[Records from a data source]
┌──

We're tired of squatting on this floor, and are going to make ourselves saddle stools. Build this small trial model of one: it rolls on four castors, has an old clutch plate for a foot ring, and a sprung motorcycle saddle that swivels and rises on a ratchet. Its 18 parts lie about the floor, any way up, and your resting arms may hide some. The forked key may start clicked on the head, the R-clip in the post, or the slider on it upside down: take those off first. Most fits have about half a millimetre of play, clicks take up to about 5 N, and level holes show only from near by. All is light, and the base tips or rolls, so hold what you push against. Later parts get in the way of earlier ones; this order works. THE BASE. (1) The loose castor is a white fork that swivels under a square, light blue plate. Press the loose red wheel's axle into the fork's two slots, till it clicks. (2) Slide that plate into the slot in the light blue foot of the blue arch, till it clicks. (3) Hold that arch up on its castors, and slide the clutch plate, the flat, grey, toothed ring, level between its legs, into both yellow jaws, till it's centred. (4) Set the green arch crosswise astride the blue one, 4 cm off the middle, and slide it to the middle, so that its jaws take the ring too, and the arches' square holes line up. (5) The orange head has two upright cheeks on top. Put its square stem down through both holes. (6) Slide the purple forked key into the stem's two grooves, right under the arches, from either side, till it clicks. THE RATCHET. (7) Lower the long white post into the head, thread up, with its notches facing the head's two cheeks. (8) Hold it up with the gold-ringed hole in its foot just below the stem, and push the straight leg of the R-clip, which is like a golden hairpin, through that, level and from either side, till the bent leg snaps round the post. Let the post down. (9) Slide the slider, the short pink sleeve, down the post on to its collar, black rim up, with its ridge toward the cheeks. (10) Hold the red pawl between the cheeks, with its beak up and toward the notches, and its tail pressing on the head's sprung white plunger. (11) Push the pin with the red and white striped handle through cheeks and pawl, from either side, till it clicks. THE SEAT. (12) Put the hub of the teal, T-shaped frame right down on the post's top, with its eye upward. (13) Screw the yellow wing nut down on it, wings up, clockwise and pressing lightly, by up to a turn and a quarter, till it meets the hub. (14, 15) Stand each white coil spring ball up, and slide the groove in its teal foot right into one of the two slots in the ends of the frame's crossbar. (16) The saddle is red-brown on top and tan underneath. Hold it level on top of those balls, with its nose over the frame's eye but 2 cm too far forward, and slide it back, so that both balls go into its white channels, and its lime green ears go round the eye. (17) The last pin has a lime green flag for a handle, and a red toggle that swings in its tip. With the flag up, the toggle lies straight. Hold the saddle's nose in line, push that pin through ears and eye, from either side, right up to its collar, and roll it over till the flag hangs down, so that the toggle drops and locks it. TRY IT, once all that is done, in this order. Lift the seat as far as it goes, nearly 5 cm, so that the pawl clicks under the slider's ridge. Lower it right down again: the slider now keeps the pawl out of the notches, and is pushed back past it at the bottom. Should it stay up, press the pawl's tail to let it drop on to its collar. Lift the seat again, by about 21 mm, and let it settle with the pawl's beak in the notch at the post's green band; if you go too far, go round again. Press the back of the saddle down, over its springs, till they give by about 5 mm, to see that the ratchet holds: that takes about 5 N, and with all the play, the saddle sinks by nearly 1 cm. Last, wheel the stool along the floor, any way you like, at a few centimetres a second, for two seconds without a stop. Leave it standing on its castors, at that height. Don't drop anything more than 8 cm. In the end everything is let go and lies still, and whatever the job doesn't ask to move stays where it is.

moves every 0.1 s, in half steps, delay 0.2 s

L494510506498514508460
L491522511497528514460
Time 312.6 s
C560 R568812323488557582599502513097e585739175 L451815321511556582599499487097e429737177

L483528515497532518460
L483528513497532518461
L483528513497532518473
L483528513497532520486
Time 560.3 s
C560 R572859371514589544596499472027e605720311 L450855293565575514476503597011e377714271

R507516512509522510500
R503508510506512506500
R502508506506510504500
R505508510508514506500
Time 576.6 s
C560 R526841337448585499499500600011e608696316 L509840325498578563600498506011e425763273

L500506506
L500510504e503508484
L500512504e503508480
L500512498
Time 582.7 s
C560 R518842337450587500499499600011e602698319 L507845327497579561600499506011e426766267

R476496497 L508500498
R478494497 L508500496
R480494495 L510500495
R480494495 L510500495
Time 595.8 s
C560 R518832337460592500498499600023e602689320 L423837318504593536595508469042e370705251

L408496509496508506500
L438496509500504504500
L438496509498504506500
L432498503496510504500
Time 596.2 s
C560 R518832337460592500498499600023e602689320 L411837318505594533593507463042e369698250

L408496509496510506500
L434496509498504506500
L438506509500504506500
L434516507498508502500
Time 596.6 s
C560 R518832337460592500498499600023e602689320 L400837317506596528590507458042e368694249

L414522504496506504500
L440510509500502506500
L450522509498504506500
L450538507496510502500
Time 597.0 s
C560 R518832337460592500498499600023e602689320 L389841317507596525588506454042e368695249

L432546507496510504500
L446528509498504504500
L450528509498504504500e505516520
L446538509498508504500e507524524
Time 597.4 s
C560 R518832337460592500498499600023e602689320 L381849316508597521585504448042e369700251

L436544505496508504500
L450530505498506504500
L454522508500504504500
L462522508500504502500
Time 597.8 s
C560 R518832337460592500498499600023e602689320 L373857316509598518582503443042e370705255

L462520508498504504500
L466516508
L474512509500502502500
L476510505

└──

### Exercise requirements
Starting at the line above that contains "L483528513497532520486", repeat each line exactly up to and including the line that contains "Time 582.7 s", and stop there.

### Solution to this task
L483528513497532520486
Time 560.3 s
C560 R572859371514589544596499472027e605720311 L450855293565575514476503597011e377714271

R507516512509522510500
R503508510506512506500
R502508506506510504500
R505508510508514506500
Time 576.6 s
C560 R526841337448585499499500600011e608696316 L509840325498578563600498506011e425763273

L500506506
L500510504e503508484
L500512504e503508480
L500512498
Time 582.7 s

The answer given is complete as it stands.